Traffic jams and diversions: "Last generation" blocked in Munich and Berlin

For this week, the "Last Generation" announces increased disruptive actions.

Traffic jams and diversions: "Last generation" blocked in Munich and Berlin

For this week, the "Last Generation" announces increased disruptive actions. The preventive detention and high fines in Bavaria do not deter activists. At the beginning of the week, they slow down drivers in the Bavarian state capital as well as in the federal capital.

Activists of the "Last Generation" once again stuck themselves to a street in Berlin and Munich during a climate protest and blocked traffic. According to a police spokesman, nine people stuck to the roadway at Munich's Karlsplatz. They wore warning vests and drew attention to their demands with posters. The traffic had been diverted, but the disabilities were "moderate," it said. The group said many of the participants had already been in prison for a month and some had been sentenced to heavy fines.

In Berlin, the police first registered a protest action in front of the main train station on Invalidenstrasse with seven people. A police spokeswoman said five of them had stuck to the roadway. Further campaigns followed on Wilhelmstrasse, at the corner of Hallesches Ufer and Potsdamer Strasse, at the corner of Varian-Fry-Strasse. According to the police, four activists were stuck there. The Berlin traffic information center spoke of another protest action on the B1 in the Tiergarten area near Stresemannstraße, which caused traffic jams.

The "Last Generation" had announced further and intensified disruptive actions starting this week. In the past few weeks, activists have blocked roads, damaged works of art and paralyzed air traffic at BER Airport in Berlin. In Bavaria, some were jailed as a precautionary measure because they had announced further disturbances. Among other things, the group is demanding a speed limit of 100 kilometers per hour on motorways and a 9-euro train ticket for the whole of Germany.

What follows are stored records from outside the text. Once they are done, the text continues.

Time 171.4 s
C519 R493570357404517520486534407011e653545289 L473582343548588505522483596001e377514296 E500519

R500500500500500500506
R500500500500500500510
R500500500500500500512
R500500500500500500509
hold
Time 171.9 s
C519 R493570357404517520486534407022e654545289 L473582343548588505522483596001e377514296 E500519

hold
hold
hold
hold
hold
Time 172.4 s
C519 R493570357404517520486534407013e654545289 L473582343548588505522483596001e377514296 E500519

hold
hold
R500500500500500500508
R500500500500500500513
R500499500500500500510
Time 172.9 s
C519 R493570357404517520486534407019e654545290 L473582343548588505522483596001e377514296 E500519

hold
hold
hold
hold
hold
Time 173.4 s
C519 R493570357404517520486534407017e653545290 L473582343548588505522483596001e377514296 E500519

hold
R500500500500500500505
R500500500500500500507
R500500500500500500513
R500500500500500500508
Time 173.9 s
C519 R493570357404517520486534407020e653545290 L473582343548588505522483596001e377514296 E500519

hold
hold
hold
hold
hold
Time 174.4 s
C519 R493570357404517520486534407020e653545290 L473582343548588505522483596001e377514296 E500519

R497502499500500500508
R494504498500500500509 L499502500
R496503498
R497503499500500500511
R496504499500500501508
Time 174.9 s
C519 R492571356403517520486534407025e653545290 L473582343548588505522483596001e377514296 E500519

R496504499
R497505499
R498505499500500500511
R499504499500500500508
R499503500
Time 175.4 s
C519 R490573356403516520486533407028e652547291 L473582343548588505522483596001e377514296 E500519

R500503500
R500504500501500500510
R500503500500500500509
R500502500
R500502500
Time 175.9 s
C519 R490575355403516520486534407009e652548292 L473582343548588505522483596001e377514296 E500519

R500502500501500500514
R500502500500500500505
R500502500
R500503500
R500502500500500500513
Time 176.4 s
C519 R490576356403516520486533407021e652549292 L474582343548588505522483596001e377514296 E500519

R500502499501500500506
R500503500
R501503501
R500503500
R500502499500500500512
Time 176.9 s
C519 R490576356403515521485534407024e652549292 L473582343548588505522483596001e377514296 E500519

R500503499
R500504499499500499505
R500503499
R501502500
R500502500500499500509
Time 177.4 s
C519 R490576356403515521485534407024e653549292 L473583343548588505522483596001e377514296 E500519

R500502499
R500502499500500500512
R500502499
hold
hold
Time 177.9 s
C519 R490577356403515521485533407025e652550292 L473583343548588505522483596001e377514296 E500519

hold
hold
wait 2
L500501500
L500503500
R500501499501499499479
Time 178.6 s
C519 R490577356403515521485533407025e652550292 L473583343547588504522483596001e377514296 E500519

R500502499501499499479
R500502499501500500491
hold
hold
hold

From the point of view of North Rhine-Westphalia's Interior Minister Herbert Reul, the state must be very vigilant when it comes to climate activists and, after a thorough examination, may have to take a tougher approach. "The state cannot just watch and let it continue," said the CDU politician on Deutschlandfunk. The actions of the "Last Generation" are no longer about individual spontaneous deeds, but there is a nationwide tight organization. Among these activists are some left-wing extremists "who say it's about much more than that, it's about overcoming the system."

But you can't suspect everyone, said Reul. "There are a lot of people who have a normal, good concern", but who "haven't quite understood that we have rules that you have to follow". The Fridays for Future climate movement is different, its supporters have generally complied with the statutory limits. With the "last generation", on the other hand, limits have been exceeded.